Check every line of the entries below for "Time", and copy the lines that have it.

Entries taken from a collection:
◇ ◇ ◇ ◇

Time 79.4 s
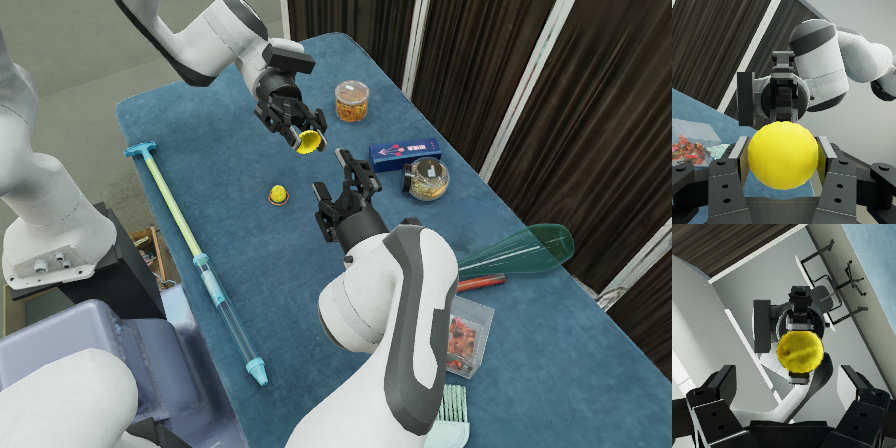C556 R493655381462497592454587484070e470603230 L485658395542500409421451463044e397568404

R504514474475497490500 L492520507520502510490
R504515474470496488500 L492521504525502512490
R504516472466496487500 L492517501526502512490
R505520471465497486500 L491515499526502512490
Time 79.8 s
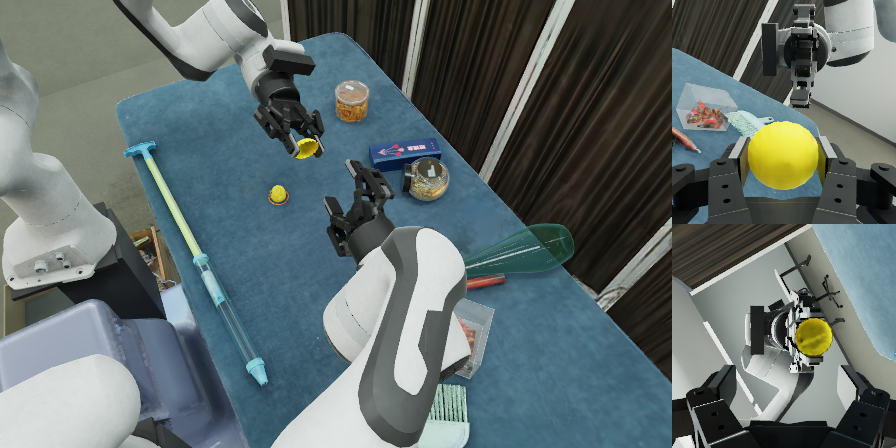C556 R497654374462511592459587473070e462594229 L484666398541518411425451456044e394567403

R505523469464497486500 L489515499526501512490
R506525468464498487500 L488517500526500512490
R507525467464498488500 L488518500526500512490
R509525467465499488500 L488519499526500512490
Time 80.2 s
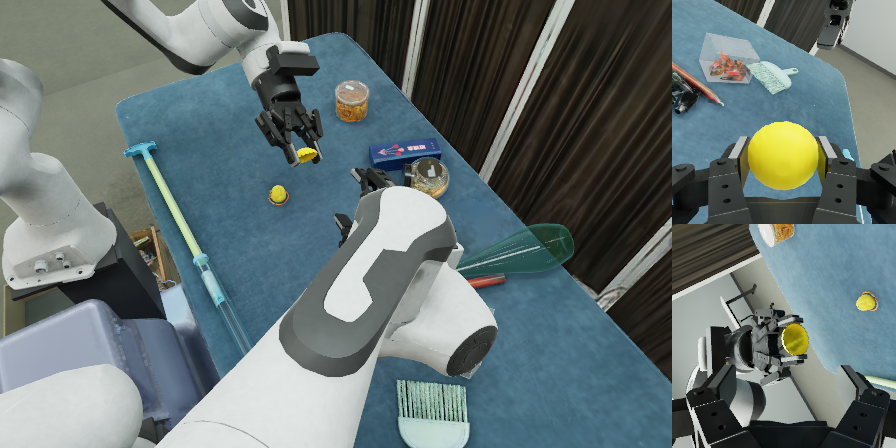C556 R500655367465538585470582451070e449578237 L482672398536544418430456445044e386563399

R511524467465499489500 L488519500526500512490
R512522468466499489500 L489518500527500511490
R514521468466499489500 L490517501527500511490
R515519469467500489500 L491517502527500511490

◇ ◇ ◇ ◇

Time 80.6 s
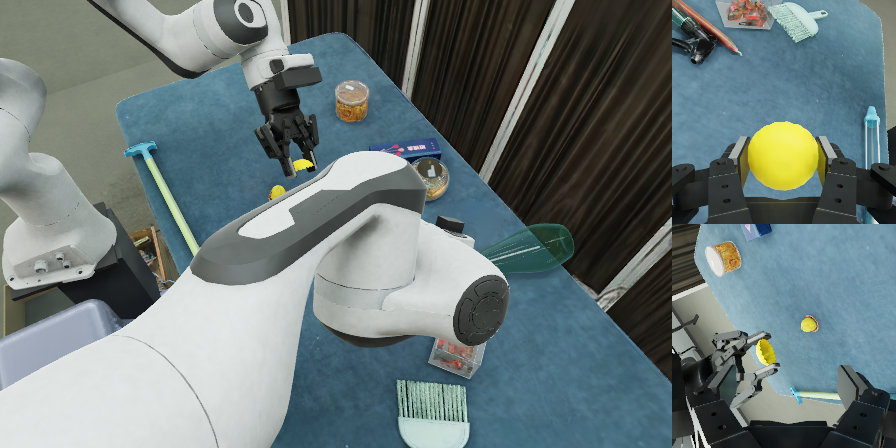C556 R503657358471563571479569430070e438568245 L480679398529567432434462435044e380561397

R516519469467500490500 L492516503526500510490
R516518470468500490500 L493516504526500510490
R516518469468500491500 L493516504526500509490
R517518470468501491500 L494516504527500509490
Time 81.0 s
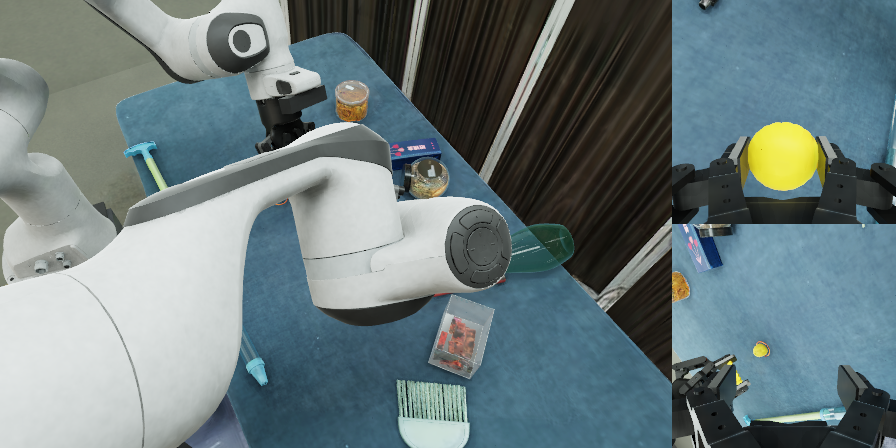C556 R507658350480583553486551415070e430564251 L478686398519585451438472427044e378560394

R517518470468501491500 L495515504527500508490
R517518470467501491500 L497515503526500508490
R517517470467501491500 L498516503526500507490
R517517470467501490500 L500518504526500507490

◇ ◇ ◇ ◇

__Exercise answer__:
Time 79.4 s
Time 79.8 s
Time 80.2 s
Time 80.6 s
Time 81.0 s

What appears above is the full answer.